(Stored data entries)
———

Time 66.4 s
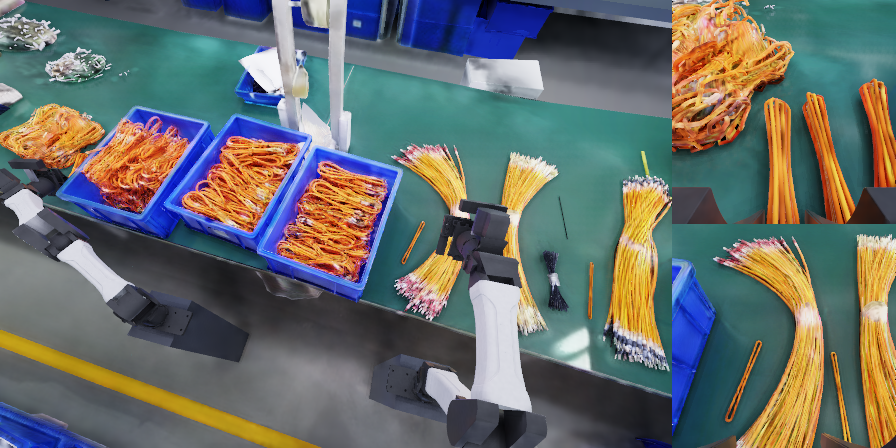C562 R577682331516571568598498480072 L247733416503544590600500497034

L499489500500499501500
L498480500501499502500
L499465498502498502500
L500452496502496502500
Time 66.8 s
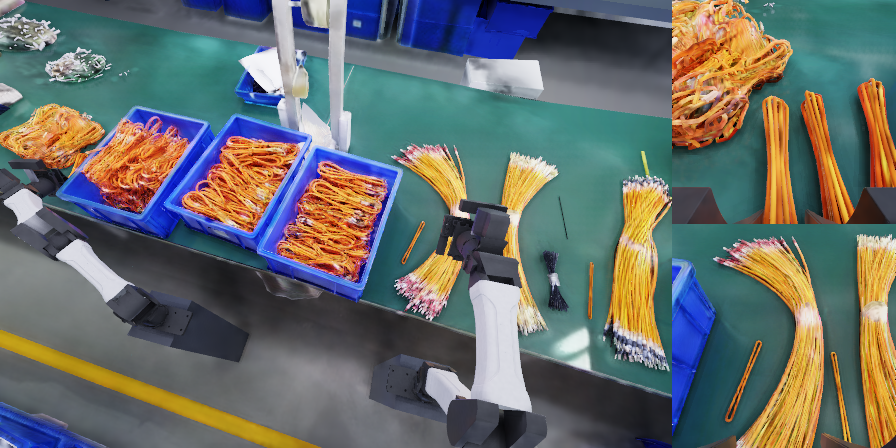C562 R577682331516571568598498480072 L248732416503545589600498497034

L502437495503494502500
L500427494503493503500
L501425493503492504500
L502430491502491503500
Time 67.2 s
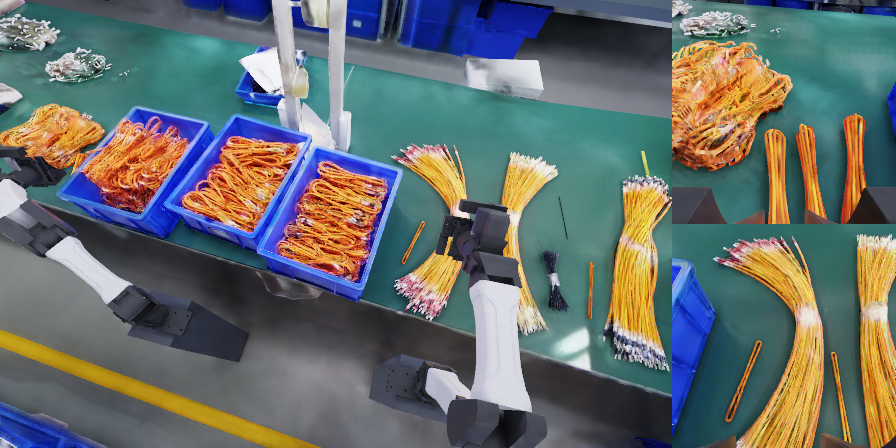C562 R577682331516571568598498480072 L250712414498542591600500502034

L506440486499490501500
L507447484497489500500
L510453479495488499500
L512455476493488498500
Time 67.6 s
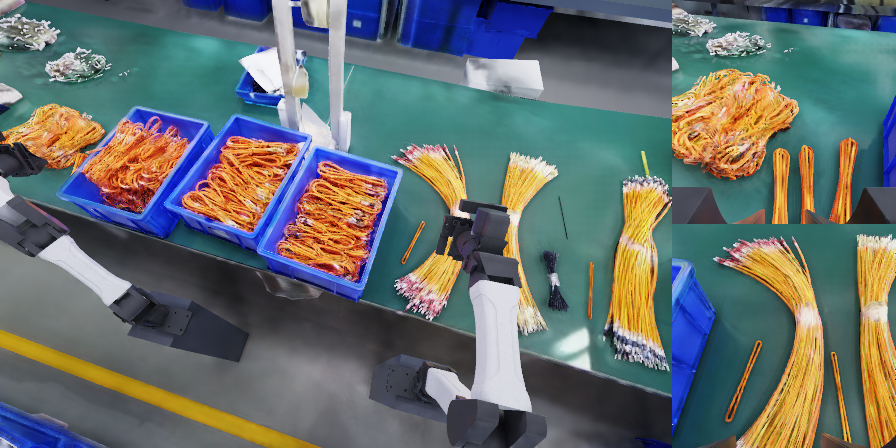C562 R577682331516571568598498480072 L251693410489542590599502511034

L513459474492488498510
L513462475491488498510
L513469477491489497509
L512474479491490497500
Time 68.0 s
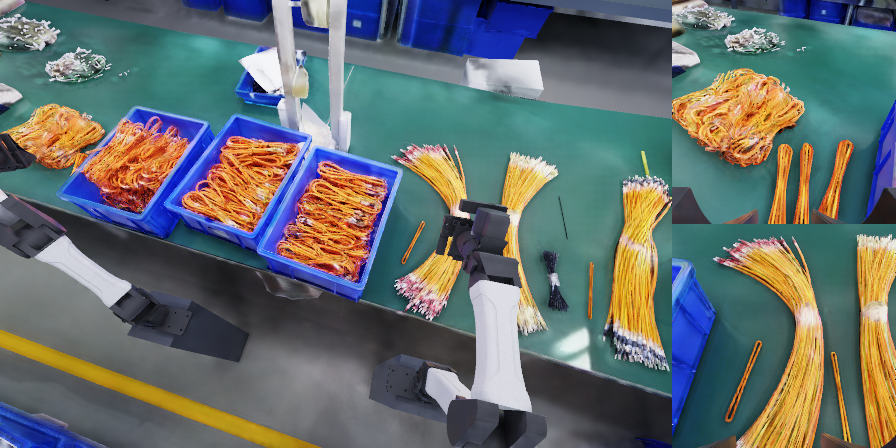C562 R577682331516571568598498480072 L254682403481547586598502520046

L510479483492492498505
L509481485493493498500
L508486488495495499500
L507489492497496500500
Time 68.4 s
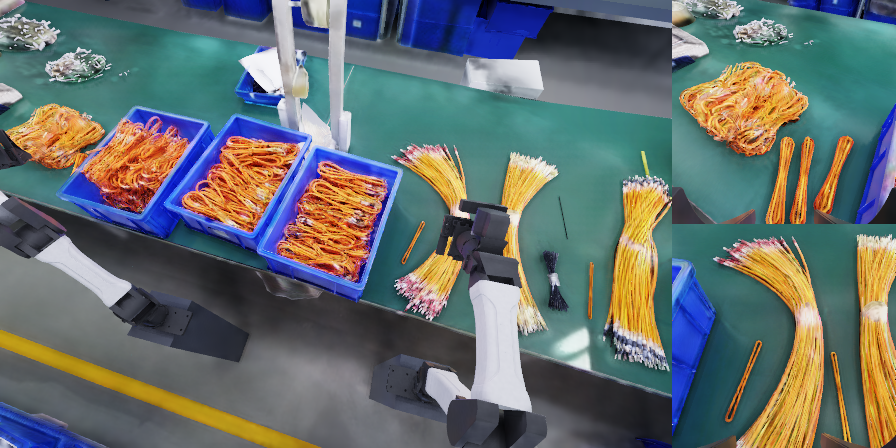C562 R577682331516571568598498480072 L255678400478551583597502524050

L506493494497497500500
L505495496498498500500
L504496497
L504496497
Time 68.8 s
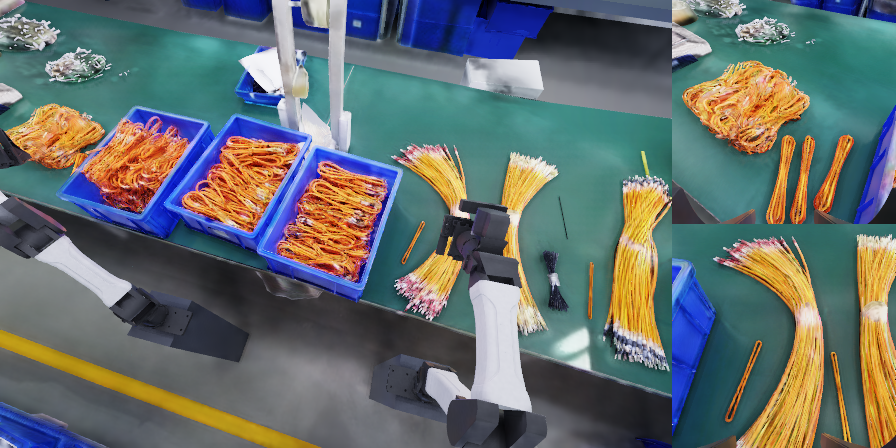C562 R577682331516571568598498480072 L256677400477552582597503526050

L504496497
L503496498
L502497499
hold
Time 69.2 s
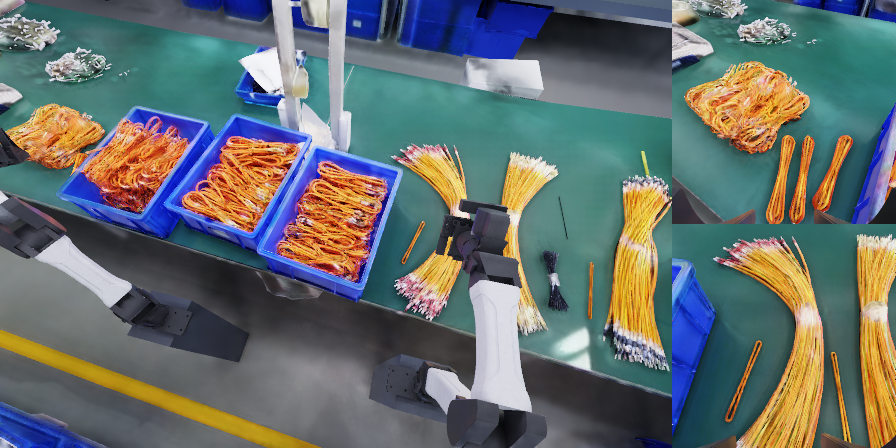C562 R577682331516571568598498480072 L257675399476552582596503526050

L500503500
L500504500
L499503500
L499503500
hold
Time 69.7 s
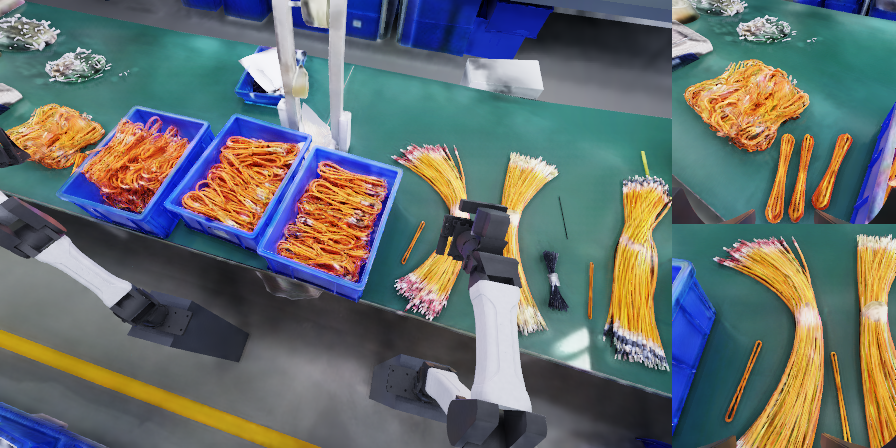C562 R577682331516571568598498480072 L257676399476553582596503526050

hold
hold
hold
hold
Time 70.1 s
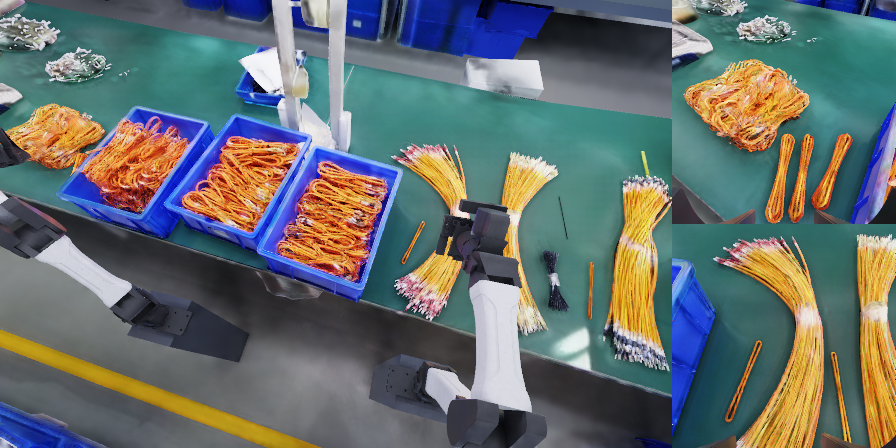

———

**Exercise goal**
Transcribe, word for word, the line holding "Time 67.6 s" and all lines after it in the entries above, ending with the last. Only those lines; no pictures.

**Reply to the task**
Time 67.6 s
C562 R577682331516571568598498480072 L251693410489542590599502511034

L513459474492488498510
L513462475491488498510
L513469477491489497509
L512474479491490497500
Time 68.0 s
C562 R577682331516571568598498480072 L254682403481547586598502520046

L510479483492492498505
L509481485493493498500
L508486488495495499500
L507489492497496500500
Time 68.4 s
C562 R577682331516571568598498480072 L255678400478551583597502524050

L506493494497497500500
L505495496498498500500
L504496497
L504496497
Time 68.8 s
C562 R577682331516571568598498480072 L256677400477552582597503526050

L504496497
L503496498
L502497499
hold
Time 69.2 s
C562 R577682331516571568598498480072 L257675399476552582596503526050

L500503500
L500504500
L499503500
L499503500
hold
Time 69.7 s
C562 R577682331516571568598498480072 L257676399476553582596503526050

hold
hold
hold
hold
Time 70.1 s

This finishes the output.